There are certain situations where both options can be helpful. For example, if you’re approaching the end of the promotional period on your balance transfer card but cannot pay off the balance, you may be able to use a personal loan to cover the remaining balance and avoid the high interest payments. Keep in mind a personal loan may come with closing costs, so be sure to weight the pros and cons to make sure it makes sense.

Balance Transfer Or Personal Loan FAQs

Below are some of the most common questions about balance transfers and personal loans.

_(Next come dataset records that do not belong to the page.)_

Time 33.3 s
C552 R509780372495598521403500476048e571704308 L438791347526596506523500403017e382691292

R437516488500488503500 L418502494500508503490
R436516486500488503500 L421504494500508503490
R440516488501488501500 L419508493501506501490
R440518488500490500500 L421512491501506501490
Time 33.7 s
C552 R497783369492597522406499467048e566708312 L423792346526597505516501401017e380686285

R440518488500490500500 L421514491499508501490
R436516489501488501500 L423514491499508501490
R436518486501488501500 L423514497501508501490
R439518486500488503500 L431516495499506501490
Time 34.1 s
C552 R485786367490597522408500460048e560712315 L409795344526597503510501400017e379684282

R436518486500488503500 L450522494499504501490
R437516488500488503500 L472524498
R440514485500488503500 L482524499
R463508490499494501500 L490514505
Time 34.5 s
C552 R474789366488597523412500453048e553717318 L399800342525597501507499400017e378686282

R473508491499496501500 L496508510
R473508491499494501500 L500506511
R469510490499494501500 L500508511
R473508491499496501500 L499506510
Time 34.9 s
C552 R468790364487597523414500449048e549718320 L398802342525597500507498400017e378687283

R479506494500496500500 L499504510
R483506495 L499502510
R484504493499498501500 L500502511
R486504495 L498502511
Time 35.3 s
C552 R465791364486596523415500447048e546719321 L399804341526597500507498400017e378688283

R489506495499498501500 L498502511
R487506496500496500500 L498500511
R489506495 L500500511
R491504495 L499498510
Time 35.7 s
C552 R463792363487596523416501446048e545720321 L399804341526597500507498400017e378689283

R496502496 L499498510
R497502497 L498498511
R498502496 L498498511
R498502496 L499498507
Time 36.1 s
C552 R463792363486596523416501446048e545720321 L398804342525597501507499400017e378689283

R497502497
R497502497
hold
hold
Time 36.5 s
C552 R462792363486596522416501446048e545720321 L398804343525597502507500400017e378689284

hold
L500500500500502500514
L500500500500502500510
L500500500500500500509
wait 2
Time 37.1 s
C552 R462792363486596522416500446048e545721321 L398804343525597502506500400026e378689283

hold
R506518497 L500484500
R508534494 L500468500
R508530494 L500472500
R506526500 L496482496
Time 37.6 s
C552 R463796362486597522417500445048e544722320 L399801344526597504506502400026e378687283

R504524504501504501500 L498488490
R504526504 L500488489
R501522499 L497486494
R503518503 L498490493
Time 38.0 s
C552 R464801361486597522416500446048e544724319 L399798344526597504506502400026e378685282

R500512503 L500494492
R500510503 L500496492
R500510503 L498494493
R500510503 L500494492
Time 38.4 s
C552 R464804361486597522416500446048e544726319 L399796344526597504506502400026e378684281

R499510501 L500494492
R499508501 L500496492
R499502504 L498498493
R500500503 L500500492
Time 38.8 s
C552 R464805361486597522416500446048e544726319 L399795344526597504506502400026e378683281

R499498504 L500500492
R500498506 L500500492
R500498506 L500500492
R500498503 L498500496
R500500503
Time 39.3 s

Is it better to get a balance transfer or a loan?

The decision to get a personal loan vs. balance transfer depends on your unique financial situation. Personal loans may be better for larger debts you need to pay over the course of years, while balance transfers may be better for a smaller amount of credit card debt you can pay off in months without interest payments.

Do balance transfers hurt my credit?

Balance transfers can improve your credit score by decreasing your credit utilization and making your payments more manageable during the initial 0% interest period. While there can be temporary effects on your credit score from a hard inquiry into your credit history, this is the same effect that applying for any credit card would have.

Are balance transfers or personal loans better for rebuilding my credit?

Both balance transfer and personal loans can help you rebuild your credit. Ultimately, the option that is best for you depends on your personal financial situation.

The Bottom Line: Balance Transfers And Personal Loans Can Lift You Out Of Debt

Balance transfers and personal loans use different methods to achieve a similar goal: to put you on the path to financial freedom. Both options can be excellent avenues to get you out of debt if you do the research and determine which is best for you. Make sure to weigh the pros and cons of each option before deciding.